Contract: AdaptiveRoutingPolicy

layer: Functional maturity: Beta module: llm_connect.routing since: WP-0004

Purpose

Select the cheapest adapter whose observed mean quality for a task type clears a caller-supplied quality floor. The policy builds on RoutingPolicy: static rules remain the cold-start and failure fallback, while adaptive selection is used only when the ledger has enough qualifying observations.

Public surface

@dataclass
class AdaptiveRoutingPolicy(RoutingPolicy):
    ledger: Optional[QualityLedger] = None
    adapters_by_id: Mapping[str, LLMAdapter] = field(default_factory=dict)
    window_size: int = 20
    min_observations: int = 1
    max_age: Optional[timedelta] = None

    def resolve(
        self,
        task_type: str,
        estimated_cost_per_1k: Optional[float] = None,
        *,
        quality_floor: Optional[float] = None,
    ) -> LLMAdapter: ...

Candidate identity

Observations are keyed by (task_type, adapter_id). Callers should pass adapters_by_id so the policy can map ledger observations back to concrete LLMAdapter instances.

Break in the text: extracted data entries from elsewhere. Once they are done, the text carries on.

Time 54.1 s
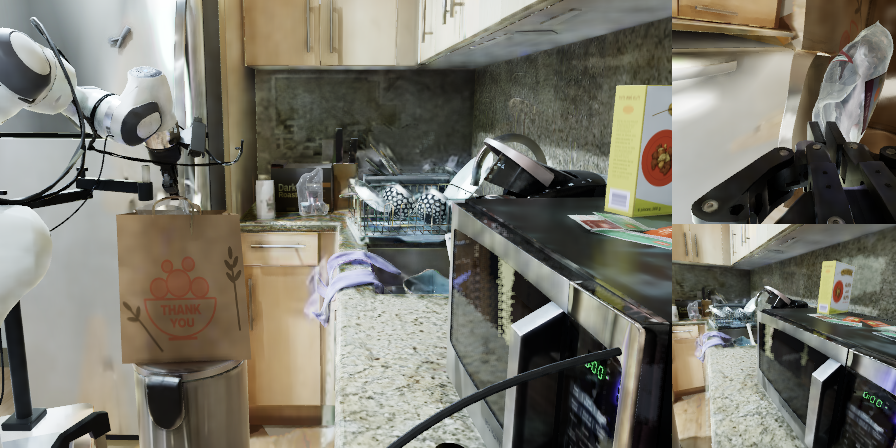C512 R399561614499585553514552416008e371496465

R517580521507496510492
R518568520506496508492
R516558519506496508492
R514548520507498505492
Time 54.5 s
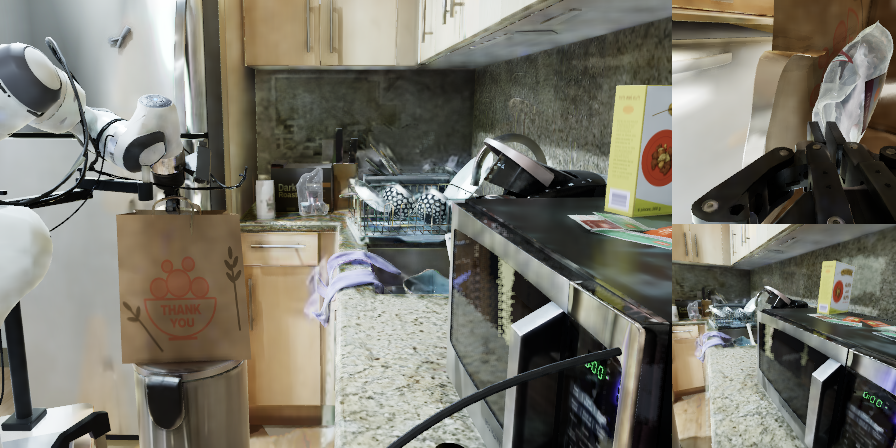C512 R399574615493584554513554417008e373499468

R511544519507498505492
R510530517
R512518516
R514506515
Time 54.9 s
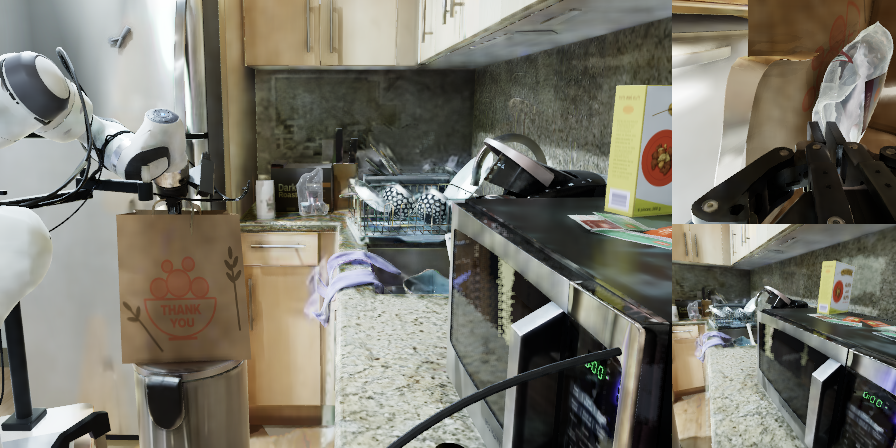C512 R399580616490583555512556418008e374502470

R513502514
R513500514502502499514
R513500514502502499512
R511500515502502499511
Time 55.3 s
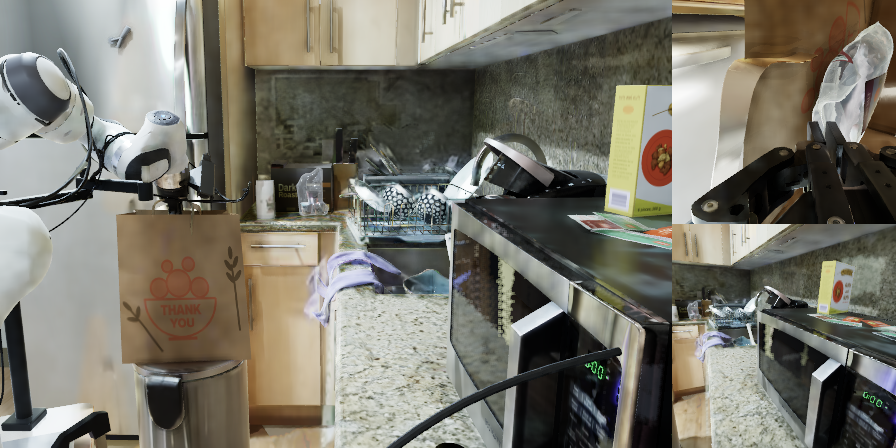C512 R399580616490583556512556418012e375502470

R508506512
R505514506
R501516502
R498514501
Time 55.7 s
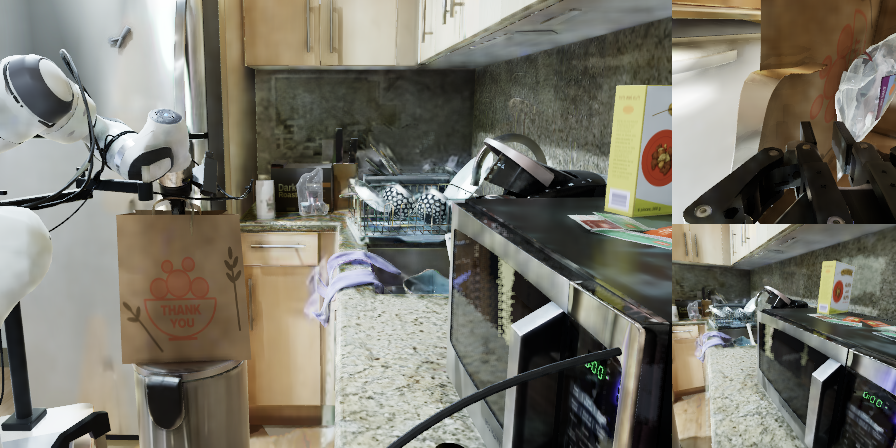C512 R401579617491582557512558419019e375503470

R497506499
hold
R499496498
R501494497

If a static rule adapter is not present in adapters_by_id, the policy also checks common string attributes adapter_id, id, and name.

Invariants

  1. If quality_floor is None or ledger is None, resolution is exactly the same as RoutingPolicy.resolve().
  2. quality_floor must be between 0 and 1, inclusive.
  3. Each candidate is evaluated over the newest window_size observations for the requested task_type and adapter id.
  4. max_age, when provided, filters out observations older than that age.
  5. A candidate is considered only when it has at least min_observations after filtering.
  6. A candidate qualifies when its mean quality_score is greater than or equal to quality_floor.
  7. Among qualifying candidates, the policy chooses the lowest mean observed cost_usd.
  8. If mean observed cost ties exactly, the policy prefers the matching static rule's explicit prefer adapter.
  9. If there are still ties, stable candidate order is used.
  10. If no candidate qualifies, resolution falls through to RoutingPolicy.resolve(task_type, estimated_cost_per_1k).

Sample-size and freshness trade-off

Small window_size values react quickly to model or prompt changes but can be noisy. Larger windows are more stable but may preserve stale behavior after a provider update or prompt template change. min_observations lets callers avoid acting on a single lucky sample, while max_age bounds how long old observations can influence routing. Callers that change prompts materially should also filter by a prompt fingerprint in observation tags before writing comparable samples to the same ledger regime.

Error contract

Condition Exception
quality_floor outside 0..1 ValueError
window_size <= 0 ValueError
min_observations <= 0 ValueError
max_age < 0 ValueError
No qualifying adaptive candidate and no static fallback LookupError

Non-goals

The policy does not define a task taxonomy, set task quality floors, decide which baseline is authoritative, or perform billing-grade accounting. Those are consumer policy choices.